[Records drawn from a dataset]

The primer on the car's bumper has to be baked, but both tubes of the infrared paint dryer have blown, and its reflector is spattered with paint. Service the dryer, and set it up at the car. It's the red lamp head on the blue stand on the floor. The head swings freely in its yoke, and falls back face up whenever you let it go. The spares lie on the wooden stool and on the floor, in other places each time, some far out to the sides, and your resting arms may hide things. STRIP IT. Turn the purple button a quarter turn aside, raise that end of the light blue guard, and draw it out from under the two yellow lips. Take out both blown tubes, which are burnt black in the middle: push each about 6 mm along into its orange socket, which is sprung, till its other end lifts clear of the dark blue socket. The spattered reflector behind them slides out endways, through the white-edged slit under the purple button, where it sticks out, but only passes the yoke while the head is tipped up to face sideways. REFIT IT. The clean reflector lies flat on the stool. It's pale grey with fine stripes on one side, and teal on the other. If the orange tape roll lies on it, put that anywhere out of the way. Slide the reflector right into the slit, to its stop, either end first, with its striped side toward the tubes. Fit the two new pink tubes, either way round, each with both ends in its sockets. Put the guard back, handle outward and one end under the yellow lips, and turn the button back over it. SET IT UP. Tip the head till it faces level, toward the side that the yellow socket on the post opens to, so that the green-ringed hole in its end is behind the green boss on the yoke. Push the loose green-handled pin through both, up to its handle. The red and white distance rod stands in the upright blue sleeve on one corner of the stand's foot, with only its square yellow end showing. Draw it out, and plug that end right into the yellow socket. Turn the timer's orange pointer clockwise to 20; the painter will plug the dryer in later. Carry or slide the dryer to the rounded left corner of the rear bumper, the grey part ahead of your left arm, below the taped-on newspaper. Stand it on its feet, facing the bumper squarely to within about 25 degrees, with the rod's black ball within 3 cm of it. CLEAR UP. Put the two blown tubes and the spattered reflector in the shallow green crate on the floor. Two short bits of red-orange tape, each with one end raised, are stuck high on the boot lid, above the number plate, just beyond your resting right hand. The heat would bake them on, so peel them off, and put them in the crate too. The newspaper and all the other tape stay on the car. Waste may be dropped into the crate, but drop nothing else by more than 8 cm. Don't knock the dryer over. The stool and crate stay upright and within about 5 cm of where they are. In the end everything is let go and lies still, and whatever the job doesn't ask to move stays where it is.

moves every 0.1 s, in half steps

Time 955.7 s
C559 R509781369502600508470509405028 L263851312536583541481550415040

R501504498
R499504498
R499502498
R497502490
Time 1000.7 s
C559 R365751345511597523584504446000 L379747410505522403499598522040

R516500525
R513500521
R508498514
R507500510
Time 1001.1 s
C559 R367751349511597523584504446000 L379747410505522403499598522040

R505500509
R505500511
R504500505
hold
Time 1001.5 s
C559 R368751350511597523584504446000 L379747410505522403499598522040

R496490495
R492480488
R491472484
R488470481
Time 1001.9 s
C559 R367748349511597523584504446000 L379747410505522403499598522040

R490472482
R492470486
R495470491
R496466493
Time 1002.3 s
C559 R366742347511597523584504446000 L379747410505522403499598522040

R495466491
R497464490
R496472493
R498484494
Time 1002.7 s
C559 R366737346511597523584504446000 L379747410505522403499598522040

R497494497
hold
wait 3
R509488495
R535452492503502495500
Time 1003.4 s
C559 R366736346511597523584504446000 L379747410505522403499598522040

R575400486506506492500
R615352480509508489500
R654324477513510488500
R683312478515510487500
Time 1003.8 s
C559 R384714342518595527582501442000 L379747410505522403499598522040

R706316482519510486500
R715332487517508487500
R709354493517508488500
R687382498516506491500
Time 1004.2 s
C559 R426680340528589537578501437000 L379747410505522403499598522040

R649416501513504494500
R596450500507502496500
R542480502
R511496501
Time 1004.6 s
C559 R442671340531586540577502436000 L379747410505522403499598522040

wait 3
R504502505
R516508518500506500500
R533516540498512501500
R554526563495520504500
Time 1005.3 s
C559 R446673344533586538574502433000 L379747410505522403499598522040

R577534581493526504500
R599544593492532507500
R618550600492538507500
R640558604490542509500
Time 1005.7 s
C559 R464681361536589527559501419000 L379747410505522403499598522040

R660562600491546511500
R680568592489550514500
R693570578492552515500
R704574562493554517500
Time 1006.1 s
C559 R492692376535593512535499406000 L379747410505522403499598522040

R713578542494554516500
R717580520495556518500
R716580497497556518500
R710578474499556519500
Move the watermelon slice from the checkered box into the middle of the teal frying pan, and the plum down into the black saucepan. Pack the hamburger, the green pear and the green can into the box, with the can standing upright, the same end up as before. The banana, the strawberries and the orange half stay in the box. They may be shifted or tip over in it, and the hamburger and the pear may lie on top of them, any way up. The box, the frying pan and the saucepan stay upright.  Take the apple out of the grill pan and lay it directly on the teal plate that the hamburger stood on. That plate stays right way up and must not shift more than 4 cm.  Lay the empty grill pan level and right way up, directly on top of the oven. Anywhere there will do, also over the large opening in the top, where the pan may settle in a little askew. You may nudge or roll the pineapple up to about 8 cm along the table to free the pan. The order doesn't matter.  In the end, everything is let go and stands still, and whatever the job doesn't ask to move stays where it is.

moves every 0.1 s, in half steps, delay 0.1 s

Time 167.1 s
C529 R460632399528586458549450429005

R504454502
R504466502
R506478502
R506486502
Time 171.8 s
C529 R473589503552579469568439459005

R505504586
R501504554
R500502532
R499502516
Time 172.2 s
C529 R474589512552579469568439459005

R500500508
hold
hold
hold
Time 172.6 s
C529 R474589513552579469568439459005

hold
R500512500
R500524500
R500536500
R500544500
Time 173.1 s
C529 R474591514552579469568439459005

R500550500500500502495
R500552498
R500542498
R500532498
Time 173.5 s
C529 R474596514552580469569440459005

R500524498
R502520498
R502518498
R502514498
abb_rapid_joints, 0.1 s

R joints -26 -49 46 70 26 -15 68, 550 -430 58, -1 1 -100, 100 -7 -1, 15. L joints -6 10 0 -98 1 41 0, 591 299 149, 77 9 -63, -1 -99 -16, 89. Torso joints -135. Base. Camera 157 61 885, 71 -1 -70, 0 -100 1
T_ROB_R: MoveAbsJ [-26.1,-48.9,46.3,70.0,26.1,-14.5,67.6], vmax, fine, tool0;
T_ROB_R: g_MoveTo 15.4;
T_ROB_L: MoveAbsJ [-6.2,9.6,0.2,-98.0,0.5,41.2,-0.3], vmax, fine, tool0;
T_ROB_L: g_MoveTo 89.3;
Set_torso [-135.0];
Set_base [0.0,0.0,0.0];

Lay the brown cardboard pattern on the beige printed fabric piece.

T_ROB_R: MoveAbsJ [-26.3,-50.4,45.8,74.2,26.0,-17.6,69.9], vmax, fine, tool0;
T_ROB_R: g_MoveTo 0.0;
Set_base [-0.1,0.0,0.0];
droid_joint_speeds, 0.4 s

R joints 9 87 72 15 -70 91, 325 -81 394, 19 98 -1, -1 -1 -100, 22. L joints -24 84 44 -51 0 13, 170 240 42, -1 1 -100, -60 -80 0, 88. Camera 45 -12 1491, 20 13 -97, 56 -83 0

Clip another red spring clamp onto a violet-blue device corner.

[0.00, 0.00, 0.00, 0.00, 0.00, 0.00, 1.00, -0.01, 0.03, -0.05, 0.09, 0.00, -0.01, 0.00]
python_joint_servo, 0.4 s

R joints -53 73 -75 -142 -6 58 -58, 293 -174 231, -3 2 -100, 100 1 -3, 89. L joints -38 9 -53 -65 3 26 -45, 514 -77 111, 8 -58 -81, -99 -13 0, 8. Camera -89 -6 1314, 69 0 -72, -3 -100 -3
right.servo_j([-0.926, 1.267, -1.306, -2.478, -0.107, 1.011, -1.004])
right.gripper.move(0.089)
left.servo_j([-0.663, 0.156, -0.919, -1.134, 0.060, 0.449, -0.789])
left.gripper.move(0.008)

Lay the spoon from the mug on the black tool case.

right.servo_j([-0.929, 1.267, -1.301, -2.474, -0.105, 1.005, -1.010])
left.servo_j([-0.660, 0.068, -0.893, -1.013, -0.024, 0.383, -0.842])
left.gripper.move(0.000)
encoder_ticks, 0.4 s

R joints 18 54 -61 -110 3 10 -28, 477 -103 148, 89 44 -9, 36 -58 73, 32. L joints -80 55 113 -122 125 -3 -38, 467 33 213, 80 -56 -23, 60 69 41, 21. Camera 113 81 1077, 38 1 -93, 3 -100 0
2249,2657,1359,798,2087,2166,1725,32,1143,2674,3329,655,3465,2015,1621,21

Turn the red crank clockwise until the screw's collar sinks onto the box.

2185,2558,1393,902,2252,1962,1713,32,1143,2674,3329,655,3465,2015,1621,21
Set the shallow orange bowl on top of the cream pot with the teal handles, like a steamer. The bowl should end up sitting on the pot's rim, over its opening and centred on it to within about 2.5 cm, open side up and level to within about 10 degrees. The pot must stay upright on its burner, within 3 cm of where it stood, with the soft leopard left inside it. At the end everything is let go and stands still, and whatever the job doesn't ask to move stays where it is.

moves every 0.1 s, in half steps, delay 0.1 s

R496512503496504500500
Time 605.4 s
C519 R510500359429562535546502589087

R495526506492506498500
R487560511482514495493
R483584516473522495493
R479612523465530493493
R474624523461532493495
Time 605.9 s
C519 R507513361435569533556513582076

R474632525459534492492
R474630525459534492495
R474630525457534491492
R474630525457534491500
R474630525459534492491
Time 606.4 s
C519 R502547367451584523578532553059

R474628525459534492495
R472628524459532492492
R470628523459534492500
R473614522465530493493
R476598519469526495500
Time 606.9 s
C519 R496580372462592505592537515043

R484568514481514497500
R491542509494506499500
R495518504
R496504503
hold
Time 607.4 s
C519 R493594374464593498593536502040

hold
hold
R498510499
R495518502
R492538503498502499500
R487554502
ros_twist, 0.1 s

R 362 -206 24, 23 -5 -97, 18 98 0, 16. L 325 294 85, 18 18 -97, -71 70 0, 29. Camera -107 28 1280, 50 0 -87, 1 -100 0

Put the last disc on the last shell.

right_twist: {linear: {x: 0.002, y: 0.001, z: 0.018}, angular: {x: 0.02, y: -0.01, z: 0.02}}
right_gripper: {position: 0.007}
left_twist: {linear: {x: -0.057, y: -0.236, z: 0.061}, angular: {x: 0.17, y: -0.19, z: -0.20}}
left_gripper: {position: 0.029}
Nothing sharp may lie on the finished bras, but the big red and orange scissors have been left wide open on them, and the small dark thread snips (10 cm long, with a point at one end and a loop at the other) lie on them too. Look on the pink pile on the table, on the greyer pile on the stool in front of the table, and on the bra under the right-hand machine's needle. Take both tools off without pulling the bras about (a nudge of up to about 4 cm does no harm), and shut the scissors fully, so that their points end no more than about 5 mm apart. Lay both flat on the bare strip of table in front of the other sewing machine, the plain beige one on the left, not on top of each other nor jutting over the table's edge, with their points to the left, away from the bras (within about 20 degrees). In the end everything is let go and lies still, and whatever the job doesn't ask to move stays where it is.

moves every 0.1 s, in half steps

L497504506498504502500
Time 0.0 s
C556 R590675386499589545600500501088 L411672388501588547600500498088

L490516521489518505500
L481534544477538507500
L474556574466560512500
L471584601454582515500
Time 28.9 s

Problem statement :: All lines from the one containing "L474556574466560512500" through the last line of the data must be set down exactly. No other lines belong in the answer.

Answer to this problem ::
L474556574466560512500
L471584601454582515500
Time 28.9 s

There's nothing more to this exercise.